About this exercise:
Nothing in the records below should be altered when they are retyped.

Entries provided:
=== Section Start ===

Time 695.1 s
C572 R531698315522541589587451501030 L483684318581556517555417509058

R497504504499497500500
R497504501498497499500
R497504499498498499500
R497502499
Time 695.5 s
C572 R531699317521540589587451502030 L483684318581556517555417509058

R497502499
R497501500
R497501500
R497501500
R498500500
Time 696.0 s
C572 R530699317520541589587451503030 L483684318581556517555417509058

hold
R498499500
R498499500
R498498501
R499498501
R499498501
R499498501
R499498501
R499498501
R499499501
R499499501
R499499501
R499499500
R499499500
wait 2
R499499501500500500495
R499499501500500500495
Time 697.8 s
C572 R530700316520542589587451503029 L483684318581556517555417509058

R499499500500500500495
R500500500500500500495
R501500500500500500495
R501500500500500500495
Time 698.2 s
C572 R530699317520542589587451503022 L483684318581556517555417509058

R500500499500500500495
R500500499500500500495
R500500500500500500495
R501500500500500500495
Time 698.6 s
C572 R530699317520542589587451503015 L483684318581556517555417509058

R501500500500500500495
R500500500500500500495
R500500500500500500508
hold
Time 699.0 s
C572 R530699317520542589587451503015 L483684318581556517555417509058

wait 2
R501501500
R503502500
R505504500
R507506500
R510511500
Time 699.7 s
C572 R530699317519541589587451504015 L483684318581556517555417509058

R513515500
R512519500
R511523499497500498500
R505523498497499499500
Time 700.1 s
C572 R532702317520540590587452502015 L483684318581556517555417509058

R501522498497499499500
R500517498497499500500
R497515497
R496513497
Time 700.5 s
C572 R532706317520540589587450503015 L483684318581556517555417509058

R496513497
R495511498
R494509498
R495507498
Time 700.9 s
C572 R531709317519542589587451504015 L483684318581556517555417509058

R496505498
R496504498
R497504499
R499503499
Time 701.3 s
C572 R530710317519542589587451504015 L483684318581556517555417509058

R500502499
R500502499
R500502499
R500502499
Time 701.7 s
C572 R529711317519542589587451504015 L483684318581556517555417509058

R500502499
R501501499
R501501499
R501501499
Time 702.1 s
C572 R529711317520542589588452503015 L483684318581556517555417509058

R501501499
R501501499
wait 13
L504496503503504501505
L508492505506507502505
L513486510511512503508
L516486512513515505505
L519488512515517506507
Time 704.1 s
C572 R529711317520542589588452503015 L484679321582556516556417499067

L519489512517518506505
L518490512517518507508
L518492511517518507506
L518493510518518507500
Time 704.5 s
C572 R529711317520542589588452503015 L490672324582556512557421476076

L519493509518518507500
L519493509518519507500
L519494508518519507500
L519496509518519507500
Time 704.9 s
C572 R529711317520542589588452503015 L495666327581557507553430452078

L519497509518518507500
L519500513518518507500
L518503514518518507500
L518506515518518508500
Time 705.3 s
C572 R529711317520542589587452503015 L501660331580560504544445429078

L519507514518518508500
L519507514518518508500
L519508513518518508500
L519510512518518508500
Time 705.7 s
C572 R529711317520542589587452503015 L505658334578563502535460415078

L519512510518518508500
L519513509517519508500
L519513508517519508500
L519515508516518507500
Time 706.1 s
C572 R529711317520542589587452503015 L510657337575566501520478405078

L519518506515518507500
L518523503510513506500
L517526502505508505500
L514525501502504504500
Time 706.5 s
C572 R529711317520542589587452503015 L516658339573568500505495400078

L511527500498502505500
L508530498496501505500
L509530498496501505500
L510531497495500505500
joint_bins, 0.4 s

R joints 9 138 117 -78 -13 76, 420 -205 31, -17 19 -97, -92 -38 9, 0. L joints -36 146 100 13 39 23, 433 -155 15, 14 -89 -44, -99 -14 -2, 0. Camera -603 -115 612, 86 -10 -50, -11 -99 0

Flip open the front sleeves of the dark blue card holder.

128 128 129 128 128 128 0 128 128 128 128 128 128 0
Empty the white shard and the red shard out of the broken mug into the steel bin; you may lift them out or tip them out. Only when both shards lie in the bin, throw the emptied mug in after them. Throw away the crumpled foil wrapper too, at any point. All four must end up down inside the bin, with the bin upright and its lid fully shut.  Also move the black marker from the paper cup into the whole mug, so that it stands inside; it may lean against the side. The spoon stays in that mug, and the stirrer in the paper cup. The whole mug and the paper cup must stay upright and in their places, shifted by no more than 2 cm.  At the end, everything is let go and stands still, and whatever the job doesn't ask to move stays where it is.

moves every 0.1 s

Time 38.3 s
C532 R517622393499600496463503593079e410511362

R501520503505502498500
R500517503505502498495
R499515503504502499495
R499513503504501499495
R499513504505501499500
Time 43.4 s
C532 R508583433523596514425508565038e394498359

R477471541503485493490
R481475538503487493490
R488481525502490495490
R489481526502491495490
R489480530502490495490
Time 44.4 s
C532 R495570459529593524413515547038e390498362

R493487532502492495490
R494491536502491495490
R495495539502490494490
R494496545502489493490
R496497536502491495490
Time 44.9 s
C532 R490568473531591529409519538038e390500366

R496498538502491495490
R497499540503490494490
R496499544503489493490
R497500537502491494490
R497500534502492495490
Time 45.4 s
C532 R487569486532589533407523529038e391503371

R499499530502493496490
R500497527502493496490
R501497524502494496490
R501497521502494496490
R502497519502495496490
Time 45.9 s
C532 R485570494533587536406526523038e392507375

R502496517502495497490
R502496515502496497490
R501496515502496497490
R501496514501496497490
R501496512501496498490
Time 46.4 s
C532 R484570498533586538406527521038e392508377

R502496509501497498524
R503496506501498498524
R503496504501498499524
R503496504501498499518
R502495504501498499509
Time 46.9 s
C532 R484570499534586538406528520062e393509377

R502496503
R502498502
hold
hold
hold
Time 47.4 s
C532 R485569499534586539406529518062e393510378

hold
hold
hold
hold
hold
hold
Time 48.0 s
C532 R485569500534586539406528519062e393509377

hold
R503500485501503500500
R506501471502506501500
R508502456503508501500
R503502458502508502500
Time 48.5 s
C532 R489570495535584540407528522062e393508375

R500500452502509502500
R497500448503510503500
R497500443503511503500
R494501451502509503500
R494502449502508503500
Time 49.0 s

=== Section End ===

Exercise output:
Time 695.1 s
C572 R531698315522541589587451501030 L483684318581556517555417509058

R497504504499497500500
R497504501498497499500
R497504499498498499500
R497502499
Time 695.5 s
C572 R531699317521540589587451502030 L483684318581556517555417509058

R497502499
R497501500
R497501500
R497501500
R498500500
Time 696.0 s
C572 R530699317520541589587451503030 L483684318581556517555417509058

hold
R498499500
R498499500
R498498501
R499498501
R499498501
R499498501
R499498501
R499498501
R499499501
R499499501
R499499501
R499499500
R499499500
wait 2
R499499501500500500495
R499499501500500500495
Time 697.8 s
C572 R530700316520542589587451503029 L483684318581556517555417509058

R499499500500500500495
R500500500500500500495
R501500500500500500495
R501500500500500500495
Time 698.2 s
C572 R530699317520542589587451503022 L483684318581556517555417509058

R500500499500500500495
R500500499500500500495
R500500500500500500495
R501500500500500500495
Time 698.6 s
C572 R530699317520542589587451503015 L483684318581556517555417509058

R501500500500500500495
R500500500500500500495
R500500500500500500508
hold
Time 699.0 s
C572 R530699317520542589587451503015 L483684318581556517555417509058

wait 2
R501501500
R503502500
R505504500
R507506500
R510511500
Time 699.7 s
C572 R530699317519541589587451504015 L483684318581556517555417509058

R513515500
R512519500
R511523499497500498500
R505523498497499499500
Time 700.1 s
C572 R532702317520540590587452502015 L483684318581556517555417509058

R501522498497499499500
R500517498497499500500
R497515497
R496513497
Time 700.5 s
C572 R532706317520540589587450503015 L483684318581556517555417509058

R496513497
R495511498
R494509498
R495507498
Time 700.9 s
C572 R531709317519542589587451504015 L483684318581556517555417509058

R496505498
R496504498
R497504499
R499503499
Time 701.3 s
C572 R530710317519542589587451504015 L483684318581556517555417509058

R500502499
R500502499
R500502499
R500502499
Time 701.7 s
C572 R529711317519542589587451504015 L483684318581556517555417509058

R500502499
R501501499
R501501499
R501501499
Time 702.1 s
C572 R529711317520542589588452503015 L483684318581556517555417509058

R501501499
R501501499
wait 13
L504496503503504501505
L508492505506507502505
L513486510511512503508
L516486512513515505505
L519488512515517506507
Time 704.1 s
C572 R529711317520542589588452503015 L484679321582556516556417499067

L519489512517518506505
L518490512517518507508
L518492511517518507506
L518493510518518507500
Time 704.5 s
C572 R529711317520542589588452503015 L490672324582556512557421476076

L519493509518518507500
L519493509518519507500
L519494508518519507500
L519496509518519507500
Time 704.9 s
C572 R529711317520542589588452503015 L495666327581557507553430452078

L519497509518518507500
L519500513518518507500
L518503514518518507500
L518506515518518508500
Time 705.3 s
C572 R529711317520542589587452503015 L501660331580560504544445429078

L519507514518518508500
L519507514518518508500
L519508513518518508500
L519510512518518508500
Time 705.7 s
C572 R529711317520542589587452503015 L505658334578563502535460415078

L519512510518518508500
L519513509517519508500
L519513508517519508500
L519515508516518507500
Time 706.1 s
C572 R529711317520542589587452503015 L510657337575566501520478405078

L519518506515518507500
L518523503510513506500
L517526502505508505500
L514525501502504504500
Time 706.5 s
C572 R529711317520542589587452503015 L516658339573568500505495400078

L511527500498502505500
L508530498496501505500
L509530498496501505500
L510531497495500505500
joint_bins, 0.4 s

R joints 9 138 117 -78 -13 76, 420 -205 31, -17 19 -97, -92 -38 9, 0. L joints -36 146 100 13 39 23, 433 -155 15, 14 -89 -44, -99 -14 -2, 0. Camera -603 -115 612, 86 -10 -50, -11 -99 0

Flip open the front sleeves of the dark blue card holder.

128 128 129 128 128 128 0 128 128 128 128 128 128 0
Empty the white shard and the red shard out of the broken mug into the steel bin; you may lift them out or tip them out. Only when both shards lie in the bin, throw the emptied mug in after them. Throw away the crumpled foil wrapper too, at any point. All four must end up down inside the bin, with the bin upright and its lid fully shut.  Also move the black marker from the paper cup into the whole mug, so that it stands inside; it may lean against the side. The spoon stays in that mug, and the stirrer in the paper cup. The whole mug and the paper cup must stay upright and in their places, shifted by no more than 2 cm.  At the end, everything is let go and stands still, and whatever the job doesn't ask to move stays where it is.

moves every 0.1 s

Time 38.3 s
C532 R517622393499600496463503593079e410511362

R501520503505502498500
R500517503505502498495
R499515503504502499495
R499513503504501499495
R499513504505501499500
Time 43.4 s
C532 R508583433523596514425508565038e394498359

R477471541503485493490
R481475538503487493490
R488481525502490495490
R489481526502491495490
R489480530502490495490
Time 44.4 s
C532 R495570459529593524413515547038e390498362

R493487532502492495490
R494491536502491495490
R495495539502490494490
R494496545502489493490
R496497536502491495490
Time 44.9 s
C532 R490568473531591529409519538038e390500366

R496498538502491495490
R497499540503490494490
R496499544503489493490
R497500537502491494490
R497500534502492495490
Time 45.4 s
C532 R487569486532589533407523529038e391503371

R499499530502493496490
R500497527502493496490
R501497524502494496490
R501497521502494496490
R502497519502495496490
Time 45.9 s
C532 R485570494533587536406526523038e392507375

R502496517502495497490
R502496515502496497490
R501496515502496497490
R501496514501496497490
R501496512501496498490
Time 46.4 s
C532 R484570498533586538406527521038e392508377

R502496509501497498524
R503496506501498498524
R503496504501498499524
R503496504501498499518
R502495504501498499509
Time 46.9 s
C532 R484570499534586538406528520062e393509377

R502496503
R502498502
hold
hold
hold
Time 47.4 s
C532 R485569499534586539406529518062e393510378

hold
hold
hold
hold
hold
hold
Time 48.0 s
C532 R485569500534586539406528519062e393509377

hold
R503500485501503500500
R506501471502506501500
R508502456503508501500
R503502458502508502500
Time 48.5 s
C532 R489570495535584540407528522062e393508375

R500500452502509502500
R497500448503510503500
R497500443503511503500
R494501451502509503500
R494502449502508503500
Time 49.0 s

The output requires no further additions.